Chez les Rhyce, au deuxième, Cameron était tombé sur Maud et Edward, qui l'avaient poliment écouté mais lui avaient dit qu'il se faisait bien trop de soucis. Que pouvait-il leur arriver, dans ce petit coin perdu où ils avaient trouvé refuge quand tout le monde voulait les séparer ? Et puis, Edward était un sorcier, avait assuré ce dernier. Il protégerait sa femme jusqu'à son dernier souffle. Sur ce, il avait embrassé Maud avec passion, ce qui avait fait soupirer Rebecca et hoqueter Roderick et Gavin, qui n'avaient sans doute jamais vu personne s'embrasser, à part Xavier, l'aîné des Ashford, et son amoureuse, quand ils avaient dix ans. Elle était Moldue et vivait dans le grand immeuble : les autres enfants avaient refusé de parler à Xavier pendant toute une après-midi pour le punir d'avoir pactisé avec l'ennemi, et l'amoureuse s'était de toute façon retrouvée avec une violente éruption de boutons violets sur la peau – cadeau d'Enid, outrée qu'une sale Moldue eut osé toucher à son fils.

Quant à la vieille, au rez-de-chaussée, elle avait effectivement jeté une boîte de conserve sur la tête de Cameron en lui hurlant qu'elle n'avait pas besoin d'aide.

Or, les parents avaient toujours plus raison que les grands frères et grandes sœurs, c'était une loi universelle : Cameron avait donc perdu quelques points dans l'estime des trois enfants. Pas assez, cependant, pour les empêcher d'aller le trouver et le supplier de leur apprendre à jouer au Quidditch. Il avait consenti à apporter des balles la prochaine fois qu'il viendrait, et Roderick et Rebecca avaient tracé un immense calendrier sur le mur de leur repère pour compter les jours. A présent, plus d'un mois s'était écoulé, et pas de trace de Cameron. Les enfants étaient passés à autre chose.

Rebecca avait revu le chat rouge, plusieurs fois, et ne désespérait pas de l'amadouer complétement.

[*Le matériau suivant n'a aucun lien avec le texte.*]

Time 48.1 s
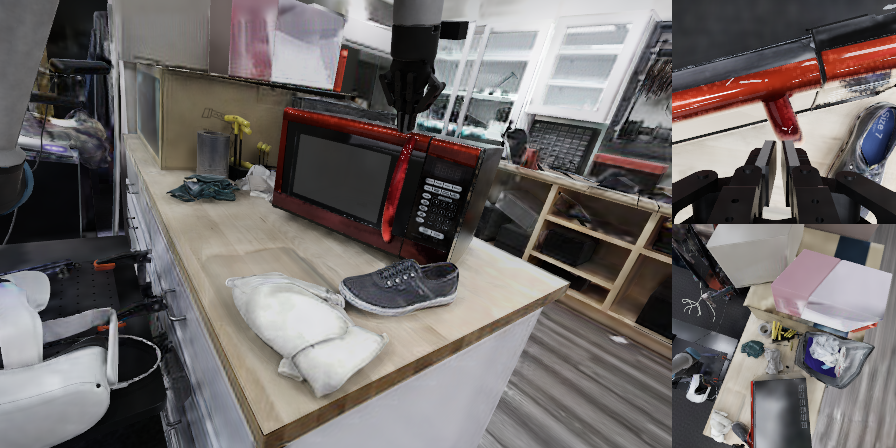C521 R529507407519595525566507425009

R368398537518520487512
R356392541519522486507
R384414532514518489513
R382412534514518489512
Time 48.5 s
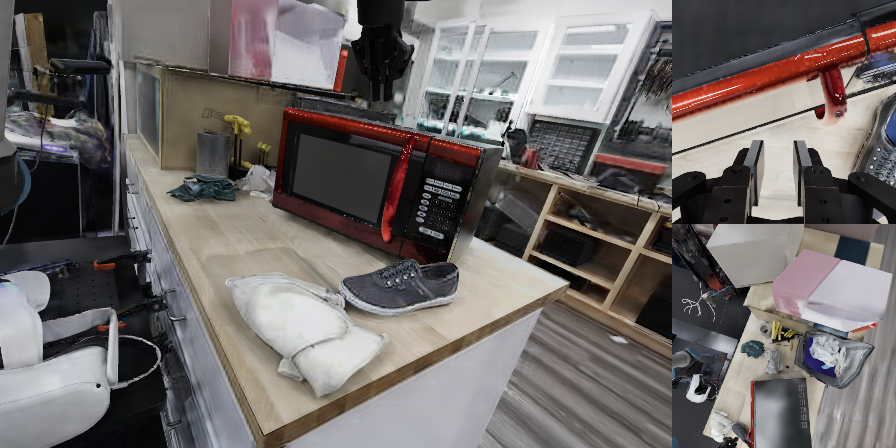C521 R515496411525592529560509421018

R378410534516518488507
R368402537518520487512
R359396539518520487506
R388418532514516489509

On était en mai, à présent, et les jours s'étaient considérablement allongés : elle pouvait donc rester plus tard le soir à guetter le chat devant la benne à ordures, parfois rejointe par Roderick qui n'avait pas encore décidé si c'était une perte de temps ou non. Evidemment, ils n'invitaient pas Gavin à se joindre à eux : avoir un grand frère joueur de Quidditch n'autorisait pas tout.

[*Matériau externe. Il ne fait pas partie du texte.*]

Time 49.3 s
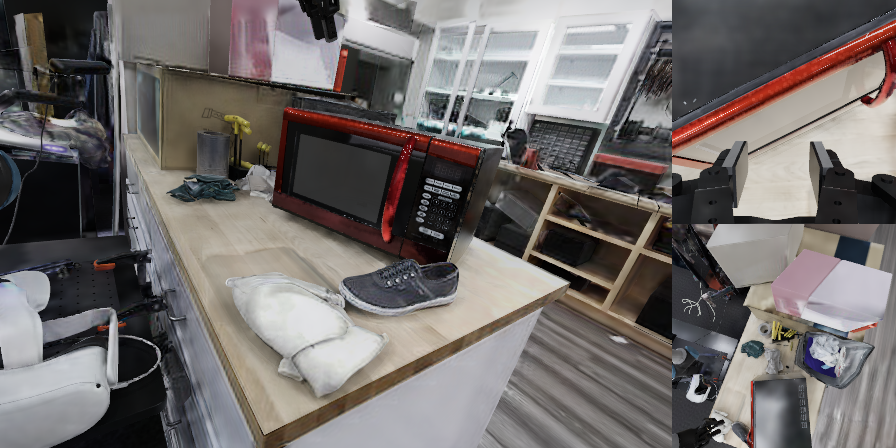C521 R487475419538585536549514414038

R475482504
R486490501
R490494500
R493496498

Cet après-midi de mai, Rebecca était postée devant la benne, seule. Le chat n'était qu'à quelques mètres d'elle, abrité sous un carton à pizza qui devait sentir bon la saucisse. Il était allongé tranquillement, les pattes avant croisées devant lui, et observait la petite fille d'un air légèrement blasé, l'air de lui demander ce qu'elle lui voulait, encore, après tout ce temps.

« Allez, viens, petit chat » ... susurra Rebecca en poussant vers lui le bol de lait qu'elle ne manquait jamais d'apporter.

Il ne bougea pas d'un pouce. Evidemment : il semblait avoir boulotté le reste de pizza que contenait le carton, et avait l'estomac bien rempli.

« Allez, petit chat, répéta Rebecca à voix basse. Tu es un chat magique, non ? Eh bien, moi aussi je suis une petite fille magique. Alors, on devrait bien s'entendre, non ?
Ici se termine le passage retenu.